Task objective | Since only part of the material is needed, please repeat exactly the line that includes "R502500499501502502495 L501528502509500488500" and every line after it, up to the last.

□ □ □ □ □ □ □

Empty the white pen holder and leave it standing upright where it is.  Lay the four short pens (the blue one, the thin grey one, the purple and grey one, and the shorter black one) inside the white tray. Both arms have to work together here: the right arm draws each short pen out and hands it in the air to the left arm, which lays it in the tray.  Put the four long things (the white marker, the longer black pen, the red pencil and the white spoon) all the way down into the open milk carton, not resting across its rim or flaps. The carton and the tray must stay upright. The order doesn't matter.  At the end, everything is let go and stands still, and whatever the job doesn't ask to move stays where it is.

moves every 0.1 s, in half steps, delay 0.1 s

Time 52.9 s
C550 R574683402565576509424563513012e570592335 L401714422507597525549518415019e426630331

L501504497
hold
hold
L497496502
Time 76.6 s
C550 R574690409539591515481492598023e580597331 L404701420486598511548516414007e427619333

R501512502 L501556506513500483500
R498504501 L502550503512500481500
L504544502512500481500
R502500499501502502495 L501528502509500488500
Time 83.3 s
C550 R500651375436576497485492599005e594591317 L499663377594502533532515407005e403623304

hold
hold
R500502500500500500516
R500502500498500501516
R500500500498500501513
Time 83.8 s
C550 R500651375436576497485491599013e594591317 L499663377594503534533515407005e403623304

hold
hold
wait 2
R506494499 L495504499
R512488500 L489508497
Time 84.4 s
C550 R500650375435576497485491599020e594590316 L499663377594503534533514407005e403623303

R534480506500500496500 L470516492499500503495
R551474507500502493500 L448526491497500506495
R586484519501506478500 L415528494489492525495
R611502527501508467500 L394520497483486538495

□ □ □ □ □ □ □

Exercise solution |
R502500499501502502495 L501528502509500488500
Time 83.3 s
C550 R500651375436576497485492599005e594591317 L499663377594502533532515407005e403623304

hold
hold
R500502500500500500516
R500502500498500501516
R500500500498500501513
Time 83.8 s
C550 R500651375436576497485491599013e594591317 L499663377594503534533515407005e403623304

hold
hold
wait 2
R506494499 L495504499
R512488500 L489508497
Time 84.4 s
C550 R500650375435576497485491599020e594590316 L499663377594503534533514407005e403623303

R534480506500500496500 L470516492499500503495
R551474507500502493500 L448526491497500506495
R586484519501506478500 L415528494489492525495
R611502527501508467500 L394520497483486538495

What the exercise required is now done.